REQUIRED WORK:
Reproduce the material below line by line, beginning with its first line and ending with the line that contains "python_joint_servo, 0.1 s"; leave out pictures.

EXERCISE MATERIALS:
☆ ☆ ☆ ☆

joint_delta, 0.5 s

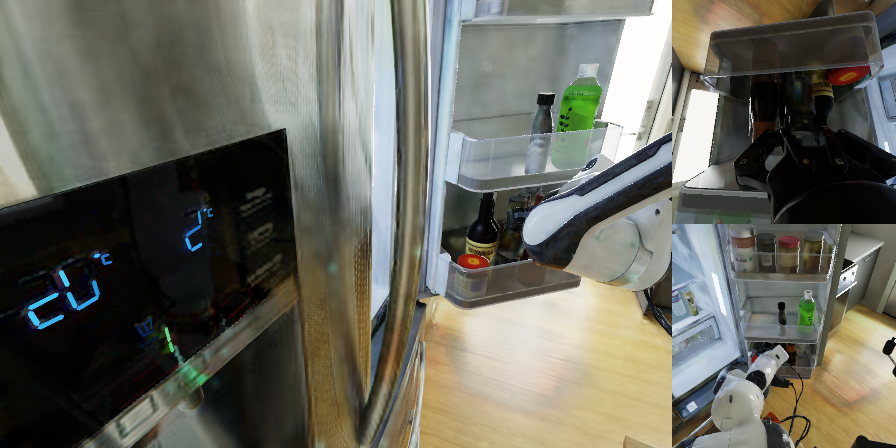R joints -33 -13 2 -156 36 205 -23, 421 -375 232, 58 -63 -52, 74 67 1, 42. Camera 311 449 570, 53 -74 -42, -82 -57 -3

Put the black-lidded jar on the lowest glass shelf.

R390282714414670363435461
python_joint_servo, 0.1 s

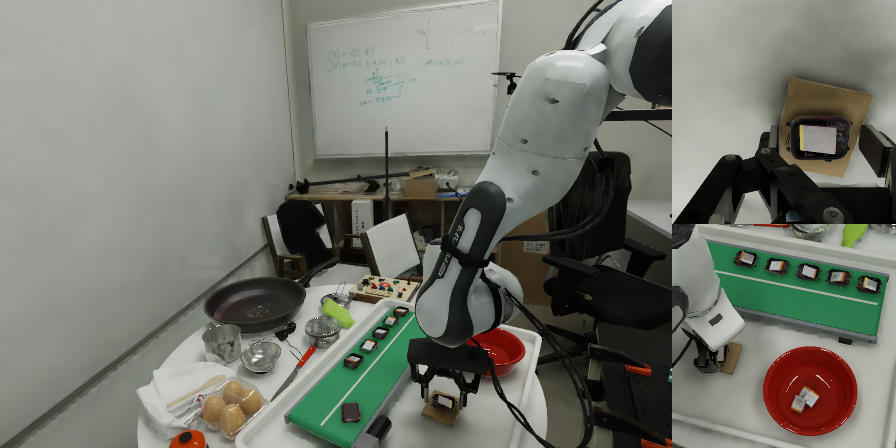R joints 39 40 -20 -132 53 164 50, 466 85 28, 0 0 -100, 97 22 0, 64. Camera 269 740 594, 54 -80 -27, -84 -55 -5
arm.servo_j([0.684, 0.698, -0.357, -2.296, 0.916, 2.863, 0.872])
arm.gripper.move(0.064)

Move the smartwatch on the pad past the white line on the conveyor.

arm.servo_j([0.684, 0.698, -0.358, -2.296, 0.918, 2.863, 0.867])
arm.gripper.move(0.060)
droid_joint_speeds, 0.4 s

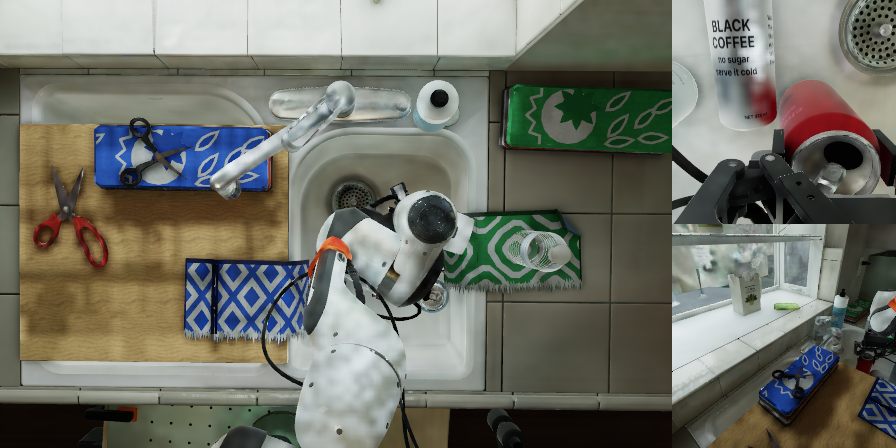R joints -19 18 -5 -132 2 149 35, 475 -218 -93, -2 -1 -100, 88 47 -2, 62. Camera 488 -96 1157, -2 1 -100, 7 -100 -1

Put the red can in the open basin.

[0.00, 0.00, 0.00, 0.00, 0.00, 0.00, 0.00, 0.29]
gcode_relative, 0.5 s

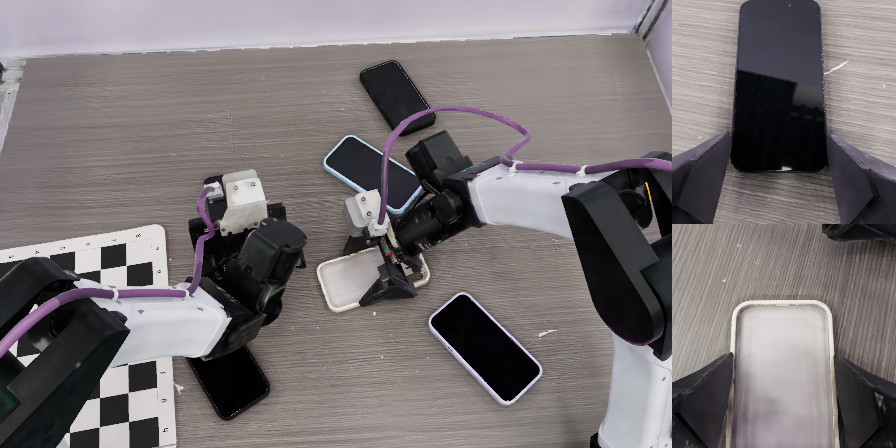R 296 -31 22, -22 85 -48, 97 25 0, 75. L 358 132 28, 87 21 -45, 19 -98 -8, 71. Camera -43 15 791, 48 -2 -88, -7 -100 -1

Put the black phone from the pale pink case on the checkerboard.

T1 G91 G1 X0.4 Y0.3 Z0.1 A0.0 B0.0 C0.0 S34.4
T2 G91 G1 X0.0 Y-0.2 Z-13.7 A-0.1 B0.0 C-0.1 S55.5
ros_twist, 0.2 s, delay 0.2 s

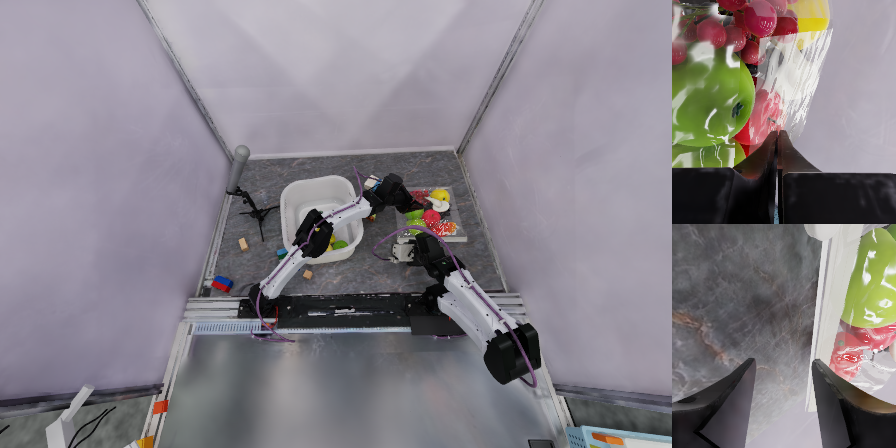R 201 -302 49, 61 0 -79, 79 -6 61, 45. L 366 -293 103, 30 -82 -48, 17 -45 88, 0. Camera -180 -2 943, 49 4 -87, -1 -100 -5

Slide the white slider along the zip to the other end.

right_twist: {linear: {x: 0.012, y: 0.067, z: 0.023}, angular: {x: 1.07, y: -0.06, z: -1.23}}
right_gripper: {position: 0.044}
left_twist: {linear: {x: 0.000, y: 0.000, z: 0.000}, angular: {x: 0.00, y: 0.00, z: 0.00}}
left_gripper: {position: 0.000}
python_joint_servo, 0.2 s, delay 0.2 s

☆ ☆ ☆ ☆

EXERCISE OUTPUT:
joint_delta, 0.5 s

R joints -33 -13 2 -156 36 205 -23, 421 -375 232, 58 -63 -52, 74 67 1, 42. Camera 311 449 570, 53 -74 -42, -82 -57 -3

Put the black-lidded jar on the lowest glass shelf.

R390282714414670363435461
python_joint_servo, 0.1 s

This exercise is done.